While a poor diet is a known contributing factor to type 2 diabetes, but Mr Banisster said he hoped to use the shock value of his Easter experiment to raise awareness about gestational diabetes, which is diagnosed during pregnancy when a woman’s body cannot cope with the extra demand for insulin production.
“Gestational diabetes usually disappears after the baby is born but for my fit and healthy friend, it didn’t,” he said. “She can’t eat any of this type of food anymore and has to plan the timing and contents of every meal.
“I was surprised how dangerous it is – if your blood sugar falls far enough during the night, you can go into diabetic coma. I want to encourage women to talk to their doctors about the risk factors.”
Asked about his own health, Mr Banisster said he considered himself lucky to have not experienced any negative side effects. Despite reaching up to 224 per cent of his recommended calorie intake each day, he said he did not appear to have put on any weight – although an app suggested if he maintained Wednesday’s diet and exercise he’d be nine kilos heavier in five weeks.
“On the first afternoon I started to feel a bit queasy and had stomach cramps but by the next morning I was better,” he said.
“I mostly feel fairly normal. When I start eating chocolate I still want more – Snickers are the ones I fish out of the bowl a bit more, they’re more chewy and substantial. It’s not so much that I’m sick of chocolate, but I’m looking forward to non-chocolate food.
“My mouth really wants something savoury – my housemates were having my favourite food, tacos, the other night and sitting down with a Tim Tam did not taste as good as you would imagine.”
Mr Banisster’s experiment ends on Monday night and he has already planned his first post-experiment meal.
“I alternate between fruit salad with yoghurt and bacon and eggs for breakfast,” he said. “I know what I’m having on Tuesday – and it’s not fruit salad and yoghurt.”
Mr Banisster said he had originally expected to never want to see chocolate again.
“I’ll have leftover chocolate looking at me from the cupboard and when I want something sweet after dinner or lunch I’ll be that little bit more accustomed to just grabbing it. My discipline and willpower will be required now more than ever.”

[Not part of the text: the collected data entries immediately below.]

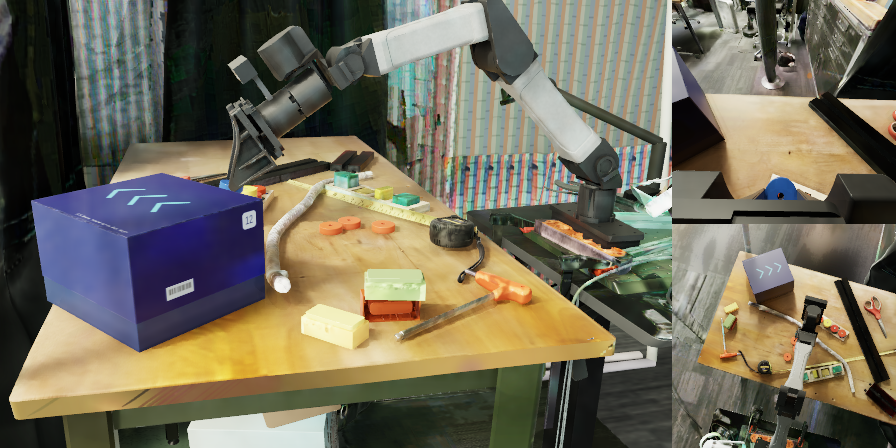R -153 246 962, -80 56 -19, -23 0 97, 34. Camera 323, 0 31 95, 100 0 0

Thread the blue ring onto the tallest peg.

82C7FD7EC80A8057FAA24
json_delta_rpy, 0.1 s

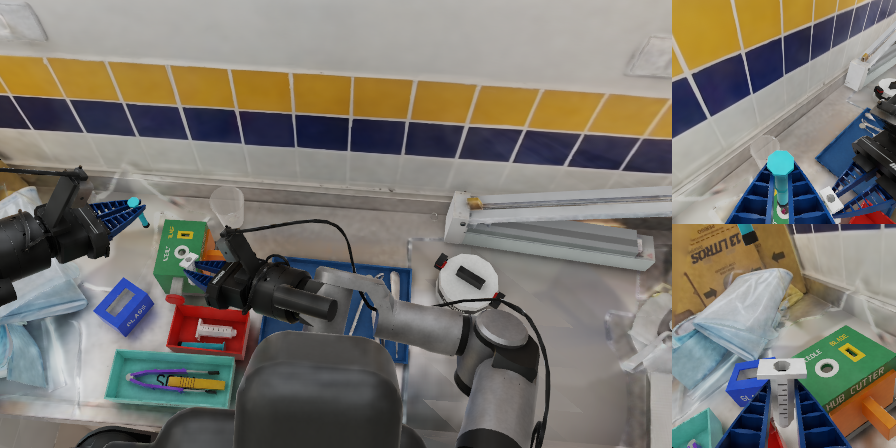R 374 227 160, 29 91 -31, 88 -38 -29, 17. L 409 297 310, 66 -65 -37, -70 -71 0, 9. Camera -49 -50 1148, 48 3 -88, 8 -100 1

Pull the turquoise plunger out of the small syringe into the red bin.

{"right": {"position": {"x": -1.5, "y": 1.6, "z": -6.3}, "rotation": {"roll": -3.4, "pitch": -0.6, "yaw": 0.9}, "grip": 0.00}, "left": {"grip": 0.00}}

Mat Banisster will donate the equivalent of what he spent on chocolate to the Juvenile Diabetes Research Foundation.
The Australian Dietary Guidelines suggest limiting intake of foods containing saturated fat, added salt, added sugars and alcohol.
The guidelines suggest enjoying a wide variety of foods from the five groups of vegetables and legumes/beans; fruit; grain foods; lean meats and fish, poultry, eggs, nuts and seeds; and milk, yoghurt and cheese.